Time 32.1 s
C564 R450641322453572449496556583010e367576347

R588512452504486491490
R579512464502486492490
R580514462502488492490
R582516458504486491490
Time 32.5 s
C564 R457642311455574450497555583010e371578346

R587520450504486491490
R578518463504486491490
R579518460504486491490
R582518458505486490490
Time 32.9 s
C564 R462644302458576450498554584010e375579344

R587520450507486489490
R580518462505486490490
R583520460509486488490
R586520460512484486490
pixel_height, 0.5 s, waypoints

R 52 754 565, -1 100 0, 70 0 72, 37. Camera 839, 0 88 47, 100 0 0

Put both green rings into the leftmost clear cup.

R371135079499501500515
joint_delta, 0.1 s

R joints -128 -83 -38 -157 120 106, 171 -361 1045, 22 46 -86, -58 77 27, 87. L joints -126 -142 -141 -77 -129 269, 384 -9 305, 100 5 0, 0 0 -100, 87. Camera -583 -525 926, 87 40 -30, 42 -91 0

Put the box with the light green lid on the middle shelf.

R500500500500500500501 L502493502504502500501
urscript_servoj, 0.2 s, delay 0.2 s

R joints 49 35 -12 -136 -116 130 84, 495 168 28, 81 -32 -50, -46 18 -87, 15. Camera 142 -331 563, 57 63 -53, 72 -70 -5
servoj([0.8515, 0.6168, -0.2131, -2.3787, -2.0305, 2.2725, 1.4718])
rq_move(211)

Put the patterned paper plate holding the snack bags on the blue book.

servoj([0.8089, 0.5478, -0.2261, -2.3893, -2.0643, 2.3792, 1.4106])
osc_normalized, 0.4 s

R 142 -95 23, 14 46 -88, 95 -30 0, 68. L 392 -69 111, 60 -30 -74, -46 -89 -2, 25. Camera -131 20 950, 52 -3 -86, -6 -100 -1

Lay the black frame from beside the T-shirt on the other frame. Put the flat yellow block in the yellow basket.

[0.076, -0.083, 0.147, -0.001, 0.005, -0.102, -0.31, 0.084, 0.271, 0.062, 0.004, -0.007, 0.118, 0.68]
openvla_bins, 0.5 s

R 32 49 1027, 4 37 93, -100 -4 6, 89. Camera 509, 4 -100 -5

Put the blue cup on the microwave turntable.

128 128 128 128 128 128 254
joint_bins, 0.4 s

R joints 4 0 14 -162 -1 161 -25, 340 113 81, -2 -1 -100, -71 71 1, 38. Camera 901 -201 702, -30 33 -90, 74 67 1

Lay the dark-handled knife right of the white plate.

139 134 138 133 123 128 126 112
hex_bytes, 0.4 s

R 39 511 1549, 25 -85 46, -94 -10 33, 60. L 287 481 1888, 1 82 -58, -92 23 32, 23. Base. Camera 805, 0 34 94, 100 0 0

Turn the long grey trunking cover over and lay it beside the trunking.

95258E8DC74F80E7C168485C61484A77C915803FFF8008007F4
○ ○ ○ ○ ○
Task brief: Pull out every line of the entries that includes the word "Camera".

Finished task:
R 52 754 565, -1 100 0, 70 0 72, 37. Camera 839, 0 88 47, 100 0 0
R joints -128 -83 -38 -157 120 106, 171 -361 1045, 22 46 -86, -58 77 27, 87. L joints -126 -142 -141 -77 -129 269, 384 -9 305, 100 5 0, 0 0 -100, 87. Camera -583 -525 926, 87 40 -30, 42 -91 0
R joints 49 35 -12 -136 -116 130 84, 495 168 28, 81 -32 -50, -46 18 -87, 15. Camera 142 -331 563, 57 63 -53, 72 -70 -5
R 142 -95 23, 14 46 -88, 95 -30 0, 68. L 392 -69 111, 60 -30 -74, -46 -89 -2, 25. Camera -131 20 950, 52 -3 -86, -6 -100 -1
R 32 49 1027, 4 37 93, -100 -4 6, 89. Camera 509, 4 -100 -5
R joints 4 0 14 -162 -1 161 -25, 340 113 81, -2 -1 -100, -71 71 1, 38. Camera 901 -201 702, -30 33 -90, 74 67 1
R 39 511 1549, 25 -85 46, -94 -10 33, 60. L 287 481 1888, 1 82 -58, -92 23 32, 23. Base. Camera 805, 0 34 94, 100 0 0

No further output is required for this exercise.